一般而言,古典音乐界人士总是对政治避而不谈。虽然也有像莱纳德·伯恩斯坦和政治激进的时髦人士,但总体上古典乐界还是倾向于抱守“音乐高于政治”的幻觉,坚称音乐是形式纯洁,精神脱俗的。在本周的杂志里,我采访了Joyce DiDonato,一位生于堪萨斯的女中音歌唱家,一个对古典音乐界的这一趋势说“不”的人。两年前,她曾声讨过取消政府对艺术资助的堪萨斯州州长Sam Brownback(后来艺术资助部分恢复,很大程度上归功于此)。今年夏天,DiDonato又公开反对俄罗斯新出台的反同性恋宣传法案,并在伦敦逍遥音乐会的终场之夜上(Last Night of the Proms)为受到法案影响和暴力威胁的人们献唱一曲《飞越彩虹》(Over the Rainbow)。在采访中她还告诉我,她已经拒绝了莫斯科新剧院发出的邀请,以示对普京于六月签署的反同法案的抗议。她也曾犹豫过,深知自己的国家也并非事事完美的道德标杆,但最后她还是无法说服自己前往俄罗斯。她在博客上写道:“我不喜欢缄默。”
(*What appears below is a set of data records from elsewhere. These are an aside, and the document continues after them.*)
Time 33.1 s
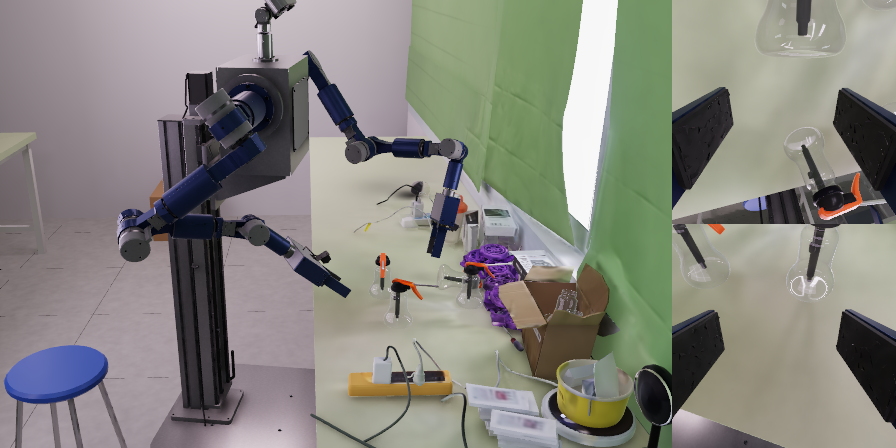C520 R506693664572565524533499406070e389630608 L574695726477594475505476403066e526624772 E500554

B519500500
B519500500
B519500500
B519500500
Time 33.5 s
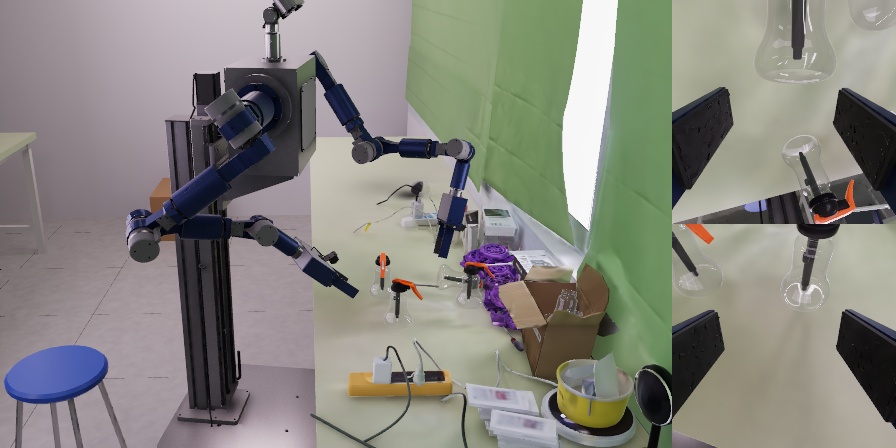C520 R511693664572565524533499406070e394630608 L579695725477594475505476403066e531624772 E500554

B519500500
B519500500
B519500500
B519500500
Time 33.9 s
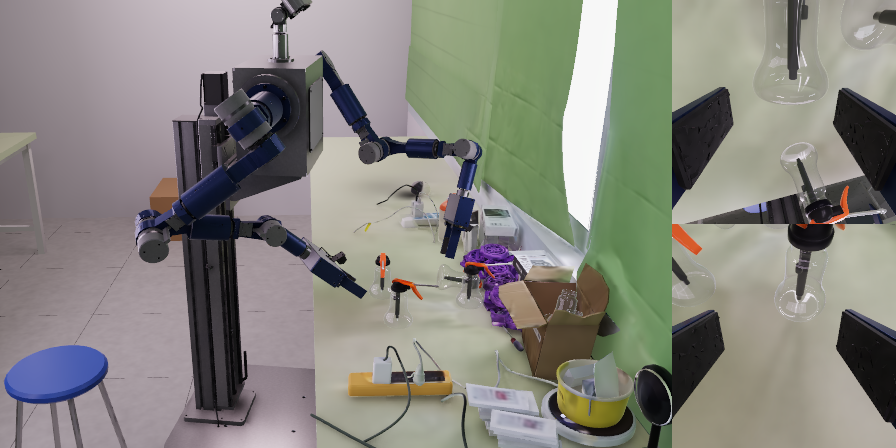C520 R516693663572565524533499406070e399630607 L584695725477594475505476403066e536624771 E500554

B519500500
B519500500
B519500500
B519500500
俄罗斯反同法案罕有地在古典乐圈掀起了不小的波澜。本周的专栏内我提到,由于其主创人员 Valery Gergiev 和Anna Netrobko 与普京的密切关系,《叶甫盖尼·奥涅金》在大都会歌剧院的首演遭遇了人群的强烈抗议。而接下来,Gergiev 还要在卡耐基音乐厅连开三场纯俄罗斯音乐会,我们有的是时间和机会可以慢慢咀嚼这位指挥家与政治的纠缠了。
萦绕在逍遥音乐会终场之夜的还不仅仅是同性恋问题。这一广受喜爱的年度音乐盛事向来有着狂热爱国和集体站队的传统。Marin Alsop 受到特别关注,本身就说明了顶尖指挥家中女性人数的严重不足。在119年的逍遥音乐节历史上,这是第一次由女性担任终场之夜的指挥。问题并不是因为女性指挥人数少——记者、博主 Jessica Duchen 曾经列出了将近一百人的名单——而是因为阻碍她们上升的厚厚的“玻璃天花板”。担任巴尔的摩交响乐团和圣保罗交响乐团音乐总监的Alsop是为数不多的打碎天花板、达到行业顶尖的女性之一。Alsop对人群说,“我很讶异,已经2013年了,居然还有女性第一次涉足的事情。”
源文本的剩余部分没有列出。